RiF: Thanks, Roberrrrrrrrrrrr. Well, I am live at this chaotic scene where the monster appears to be. Mob members believe they have the monsters surrounded. I’ll see if I can flag one of them down for us to speak to. Excuse me sir…
MM: Not now chief, I’m in the zone.
RiF: Well, Roberrrrr it seems the mob members are far too busy. Why don’t we just look on and observe the scene.
(Mob surrounds camping tent but keeps their distance).
MM: Alright monster come out with your hands out and don’t try to pull any funny business.
(King slowly emerges from tent downcast.

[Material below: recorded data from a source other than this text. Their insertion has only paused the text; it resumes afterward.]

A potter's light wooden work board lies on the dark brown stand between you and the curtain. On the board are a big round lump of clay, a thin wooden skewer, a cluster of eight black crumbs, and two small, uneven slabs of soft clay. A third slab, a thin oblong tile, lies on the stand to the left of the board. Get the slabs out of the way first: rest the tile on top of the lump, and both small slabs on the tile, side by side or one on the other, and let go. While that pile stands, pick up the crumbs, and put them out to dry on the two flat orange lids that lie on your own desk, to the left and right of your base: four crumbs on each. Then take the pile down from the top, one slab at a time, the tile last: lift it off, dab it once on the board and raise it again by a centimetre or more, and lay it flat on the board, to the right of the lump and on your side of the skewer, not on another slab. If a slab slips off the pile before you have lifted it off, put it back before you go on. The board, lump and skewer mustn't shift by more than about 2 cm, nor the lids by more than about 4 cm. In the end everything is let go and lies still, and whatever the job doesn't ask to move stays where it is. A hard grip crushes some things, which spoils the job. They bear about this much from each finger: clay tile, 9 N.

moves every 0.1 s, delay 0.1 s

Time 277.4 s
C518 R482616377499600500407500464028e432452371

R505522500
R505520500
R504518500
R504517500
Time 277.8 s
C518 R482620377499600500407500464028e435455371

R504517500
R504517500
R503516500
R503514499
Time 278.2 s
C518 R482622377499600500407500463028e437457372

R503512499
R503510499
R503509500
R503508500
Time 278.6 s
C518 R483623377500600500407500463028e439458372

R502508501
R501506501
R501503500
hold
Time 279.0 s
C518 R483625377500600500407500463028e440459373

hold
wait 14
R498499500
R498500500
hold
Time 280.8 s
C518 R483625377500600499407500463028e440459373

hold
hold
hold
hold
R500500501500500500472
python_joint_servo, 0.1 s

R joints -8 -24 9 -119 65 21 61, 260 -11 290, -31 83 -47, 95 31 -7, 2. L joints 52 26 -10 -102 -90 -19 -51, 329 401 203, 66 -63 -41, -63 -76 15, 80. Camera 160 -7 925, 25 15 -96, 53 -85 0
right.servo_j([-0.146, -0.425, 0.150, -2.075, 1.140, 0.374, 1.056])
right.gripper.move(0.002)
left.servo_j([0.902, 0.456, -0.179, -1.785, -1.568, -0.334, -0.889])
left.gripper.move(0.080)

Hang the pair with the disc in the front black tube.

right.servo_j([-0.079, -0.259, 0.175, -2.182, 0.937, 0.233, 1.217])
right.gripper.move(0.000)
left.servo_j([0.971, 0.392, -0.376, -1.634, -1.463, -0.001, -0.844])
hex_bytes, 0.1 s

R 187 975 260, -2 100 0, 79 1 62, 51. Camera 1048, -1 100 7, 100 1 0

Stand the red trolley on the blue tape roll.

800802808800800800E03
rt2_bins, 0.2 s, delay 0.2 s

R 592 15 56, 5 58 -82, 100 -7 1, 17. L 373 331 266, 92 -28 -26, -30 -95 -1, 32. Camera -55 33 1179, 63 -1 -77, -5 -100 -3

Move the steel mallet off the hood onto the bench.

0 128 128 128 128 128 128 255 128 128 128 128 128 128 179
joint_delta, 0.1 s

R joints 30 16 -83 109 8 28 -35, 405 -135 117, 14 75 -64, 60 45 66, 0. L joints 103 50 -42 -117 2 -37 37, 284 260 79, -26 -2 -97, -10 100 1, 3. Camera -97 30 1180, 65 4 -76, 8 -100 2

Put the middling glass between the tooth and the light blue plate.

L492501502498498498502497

Mob members begin to swarm around King when all of a sudden…)
King: WAIT A SECOND!!! I DESERVE A HOT JUICY BURGER!!!! (mob muttering confusedly). And do you (points) and you (points again). WE ALL DESERVE HOT JUICY BURGERS (mob breaks into wild cheers and hoists King up onto their shoulders; carry King away as scene fades to black).
(Cue Burger King scene with King behind the counter taking orders. Have every customer say something along the lines of “Thanks, King” or “You’re the Greatest King” and a little kid who gives his order and says “When I grow up, I want to be just like you King.” Tranquil happy music needed.)
Narrator: So that ends our charming tale. How can a monster find acceptance you ask? By making the best damn burgers this side of the Mississippi.